A traumatic day engraved in memory

By Tom Ellett September 08, 2021

Tom Ellett

My family and I had just relocated from upstate NY three weeks earlier, and on the morning of 9/11 my wife was walking my son across Washington Square Park (and I was a football field away in my new office at New York University) as she had two planes fly directly over her head. The time was 8:45 a.m. A few minutes later, the world would never be the same again.

It was the first full week of classes and the day was gorgeous, deep blue skies, not a cloud in the sky. The temperature was perfect for a fall day except all hell would break loose for this typical Tuesday morning in September. It was the day after my parent’s anniversary and I had called them to hear about their decision to not go on that anniversary trip. A few minutes after the planes disappeared into the twin towers, my wife, having been aborted in delivering our son to his first day of classes, came back to our office – where she would end up staying – answering calls from frenzied NYU parents on the condition of their children.

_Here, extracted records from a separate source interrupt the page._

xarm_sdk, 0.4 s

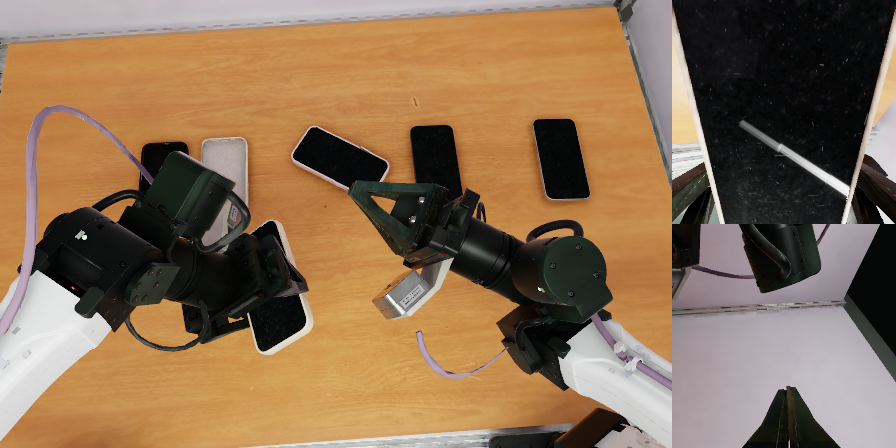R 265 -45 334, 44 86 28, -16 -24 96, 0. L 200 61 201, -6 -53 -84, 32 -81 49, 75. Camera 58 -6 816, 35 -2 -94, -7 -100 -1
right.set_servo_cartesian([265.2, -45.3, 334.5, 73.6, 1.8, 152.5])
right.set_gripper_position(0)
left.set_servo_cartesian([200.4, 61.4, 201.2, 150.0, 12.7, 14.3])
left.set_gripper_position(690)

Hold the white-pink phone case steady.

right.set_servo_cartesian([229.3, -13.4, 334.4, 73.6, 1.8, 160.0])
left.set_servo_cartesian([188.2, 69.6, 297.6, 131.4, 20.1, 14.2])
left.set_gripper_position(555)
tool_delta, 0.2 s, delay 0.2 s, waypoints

The next hours/days were a blur, setting up an emergency phone bank since all cell towers were down/blocked because of call volume, misinformation about what really happened, and the billowing smoke from the towers, until they collapsed, which I witnessed less then two miles away from where I stood. Students were in hysterics, many of whom had arrived to the Greenwich Village campus of NYU just two weeks earlier. Our main focus was ensuring student safety as we had 2,400 students living one block from the Twin Towers. We focused on mental health support, as well as providing safe shelter, food and amenities. I worked for 7 days straight without showing emotion as I was the one who helped lead the response for students at the institution, securing hotel rooms for dislocated resident students, assuring them it was OK, and dealing with students who lost everything in their rooms (those close to the site) as the information that was published was that the air from the falling buildings was full of asbestos. I was numb… no feelings... just a myriad of tasks and things to do. Barely sleeping and lucky my wife was there for our two sons, handling all their needs and engaging in some support of the first responders.

We lived in Little Italy only a mile from the 9/11 site. The air was thick and choked you as the mask covered your mouth. I remember in particular one night walking from Washington Square to my home on Broome Street. It was surreal — 9 p.m., two kids playing soccer on Broadway, and I walked around the corner staring at the children… and then I saw another man walk towards me shaking his head looking at the children and the steady stream of smoke down from the Twin Towers. It was George Stephanopoulos from ABC news, finishing his long day as well. A moment shared without saying a word, knowing that life would be different.

It is hard for me to watch any documentaries and when I went to the 9/11 Memorial Museum I needed to leave… it remains too raw for me in understanding how others could cause so much death and destruction… Families torn apart … and engraved in all our memories… we will never forget.